Geographers have been stimulated by Edward
Said’s Orientalism (1979), which portrays how Western societies
created images of the East in opposition to themselves. These images,
portrayed in literature and other media, are the basis for attitudes
toward many non-Western cultures, presenting “the other” as not only
different but also inferior and thus not deserving equal treatment and
respect—as was exemplified in Derek Gregory’s seminal The Colonial
Present: Afghanistan, Palestine, Iraq (2004).

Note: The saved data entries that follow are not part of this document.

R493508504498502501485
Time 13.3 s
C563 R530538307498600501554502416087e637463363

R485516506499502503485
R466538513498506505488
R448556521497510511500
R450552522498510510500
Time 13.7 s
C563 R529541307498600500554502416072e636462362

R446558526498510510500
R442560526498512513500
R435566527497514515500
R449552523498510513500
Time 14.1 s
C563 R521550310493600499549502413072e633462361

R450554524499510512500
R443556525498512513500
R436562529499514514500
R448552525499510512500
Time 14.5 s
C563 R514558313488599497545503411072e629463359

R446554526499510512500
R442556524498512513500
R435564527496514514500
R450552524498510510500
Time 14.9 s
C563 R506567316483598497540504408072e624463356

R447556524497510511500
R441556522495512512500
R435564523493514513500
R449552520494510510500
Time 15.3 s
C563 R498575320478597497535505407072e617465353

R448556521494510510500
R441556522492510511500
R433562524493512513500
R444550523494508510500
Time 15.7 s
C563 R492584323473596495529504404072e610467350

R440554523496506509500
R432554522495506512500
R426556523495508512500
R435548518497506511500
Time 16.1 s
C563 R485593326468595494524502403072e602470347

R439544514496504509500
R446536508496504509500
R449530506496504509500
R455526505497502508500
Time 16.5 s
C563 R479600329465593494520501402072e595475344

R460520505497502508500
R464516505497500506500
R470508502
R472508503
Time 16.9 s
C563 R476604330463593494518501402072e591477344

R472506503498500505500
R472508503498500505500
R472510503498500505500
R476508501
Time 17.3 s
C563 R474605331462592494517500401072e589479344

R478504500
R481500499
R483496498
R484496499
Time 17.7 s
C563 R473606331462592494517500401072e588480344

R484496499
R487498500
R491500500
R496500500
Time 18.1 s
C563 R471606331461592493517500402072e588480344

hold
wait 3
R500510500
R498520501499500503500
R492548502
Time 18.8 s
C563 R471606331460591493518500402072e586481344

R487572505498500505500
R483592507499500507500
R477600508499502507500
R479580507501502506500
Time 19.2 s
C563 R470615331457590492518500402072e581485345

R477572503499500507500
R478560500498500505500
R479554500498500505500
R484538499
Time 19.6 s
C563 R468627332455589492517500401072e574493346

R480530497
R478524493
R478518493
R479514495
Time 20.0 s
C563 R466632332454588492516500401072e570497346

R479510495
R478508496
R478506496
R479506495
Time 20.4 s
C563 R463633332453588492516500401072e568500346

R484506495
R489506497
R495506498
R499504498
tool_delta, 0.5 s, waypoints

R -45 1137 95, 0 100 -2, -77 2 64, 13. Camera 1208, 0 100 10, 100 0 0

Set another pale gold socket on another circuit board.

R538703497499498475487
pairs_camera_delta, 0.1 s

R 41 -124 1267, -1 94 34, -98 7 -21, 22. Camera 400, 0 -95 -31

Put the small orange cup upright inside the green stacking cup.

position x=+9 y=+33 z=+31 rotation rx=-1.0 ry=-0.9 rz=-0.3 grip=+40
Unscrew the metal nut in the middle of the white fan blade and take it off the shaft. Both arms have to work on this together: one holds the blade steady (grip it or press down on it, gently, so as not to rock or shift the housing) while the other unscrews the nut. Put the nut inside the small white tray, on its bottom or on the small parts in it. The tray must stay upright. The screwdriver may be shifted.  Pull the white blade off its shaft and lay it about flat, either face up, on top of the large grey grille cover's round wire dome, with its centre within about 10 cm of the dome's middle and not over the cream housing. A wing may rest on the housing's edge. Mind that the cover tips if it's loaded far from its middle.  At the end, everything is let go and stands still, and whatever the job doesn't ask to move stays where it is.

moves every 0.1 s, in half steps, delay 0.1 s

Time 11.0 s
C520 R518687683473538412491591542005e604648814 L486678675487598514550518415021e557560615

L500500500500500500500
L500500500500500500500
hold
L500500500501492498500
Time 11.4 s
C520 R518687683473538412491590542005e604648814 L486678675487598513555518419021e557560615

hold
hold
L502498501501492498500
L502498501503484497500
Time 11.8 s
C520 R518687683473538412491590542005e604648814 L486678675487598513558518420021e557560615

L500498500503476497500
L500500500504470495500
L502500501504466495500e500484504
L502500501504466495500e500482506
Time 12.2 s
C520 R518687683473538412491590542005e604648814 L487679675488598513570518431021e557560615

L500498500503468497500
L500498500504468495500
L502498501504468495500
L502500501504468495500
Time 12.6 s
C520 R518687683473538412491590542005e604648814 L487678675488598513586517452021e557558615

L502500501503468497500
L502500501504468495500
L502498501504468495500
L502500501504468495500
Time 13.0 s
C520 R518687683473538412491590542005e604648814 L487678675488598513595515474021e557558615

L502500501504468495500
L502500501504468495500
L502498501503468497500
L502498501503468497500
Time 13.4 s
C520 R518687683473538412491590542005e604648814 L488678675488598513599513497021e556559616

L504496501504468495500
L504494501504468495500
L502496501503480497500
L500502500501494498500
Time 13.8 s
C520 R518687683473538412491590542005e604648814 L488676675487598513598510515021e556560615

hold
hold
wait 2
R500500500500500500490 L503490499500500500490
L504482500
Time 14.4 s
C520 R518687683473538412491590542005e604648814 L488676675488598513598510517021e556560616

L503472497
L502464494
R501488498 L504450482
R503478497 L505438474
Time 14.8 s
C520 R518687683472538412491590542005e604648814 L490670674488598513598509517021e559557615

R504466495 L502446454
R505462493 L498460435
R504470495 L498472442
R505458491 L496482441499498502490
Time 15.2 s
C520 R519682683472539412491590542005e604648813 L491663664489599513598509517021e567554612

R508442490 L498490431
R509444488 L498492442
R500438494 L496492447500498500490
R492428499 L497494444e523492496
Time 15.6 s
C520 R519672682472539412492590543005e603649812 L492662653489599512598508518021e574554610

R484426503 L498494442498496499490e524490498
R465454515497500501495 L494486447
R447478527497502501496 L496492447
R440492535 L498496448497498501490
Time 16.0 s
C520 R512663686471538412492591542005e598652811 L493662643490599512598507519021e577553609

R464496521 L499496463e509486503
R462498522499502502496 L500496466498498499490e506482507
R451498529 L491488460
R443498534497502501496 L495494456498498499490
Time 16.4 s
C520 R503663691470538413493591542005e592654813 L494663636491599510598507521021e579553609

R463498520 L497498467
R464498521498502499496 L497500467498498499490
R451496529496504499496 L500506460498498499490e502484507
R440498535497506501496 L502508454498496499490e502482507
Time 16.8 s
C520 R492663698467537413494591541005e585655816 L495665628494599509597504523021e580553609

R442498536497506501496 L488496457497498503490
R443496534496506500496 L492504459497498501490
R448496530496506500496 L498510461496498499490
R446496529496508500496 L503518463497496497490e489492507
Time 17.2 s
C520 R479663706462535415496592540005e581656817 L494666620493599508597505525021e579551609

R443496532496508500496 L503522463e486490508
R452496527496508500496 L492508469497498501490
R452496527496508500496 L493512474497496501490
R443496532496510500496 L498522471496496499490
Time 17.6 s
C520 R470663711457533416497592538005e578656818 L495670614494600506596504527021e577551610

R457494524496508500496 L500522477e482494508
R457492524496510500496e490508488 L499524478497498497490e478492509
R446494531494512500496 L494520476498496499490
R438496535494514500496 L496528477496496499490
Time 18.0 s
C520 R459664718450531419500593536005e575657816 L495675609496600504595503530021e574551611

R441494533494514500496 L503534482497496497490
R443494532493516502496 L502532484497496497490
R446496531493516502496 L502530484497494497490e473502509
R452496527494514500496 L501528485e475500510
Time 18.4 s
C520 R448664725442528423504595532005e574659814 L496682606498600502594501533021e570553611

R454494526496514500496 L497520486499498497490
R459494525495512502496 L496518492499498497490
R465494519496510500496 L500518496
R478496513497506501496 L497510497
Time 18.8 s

This revived interest in places is a feature of the third contemporary


strand, with geographers engaged in the field of cultural studies,
which encompasses scholars from the humanities and social sciences
studying human action in context. Such work ranges over many
aspects of behaviour, including the microscale of the individual body,
and seeks to understand the meanings that underpin actions—many of
which are never recorded during the processes of everyday life—and
how communities and groups identify with places and spaces. The
relationships between people and nature are also being reconsidered,
breaking down artificial boundaries between these long-considered
opposites. New approaches for interrogating actions are being
explored: geography quite literally studies where events take place,
and the impact of those events is reflected in places’ characters.
Indeed, such is the contribution of geography to cultural studies that
some identify a “spatial turn” within the humanities.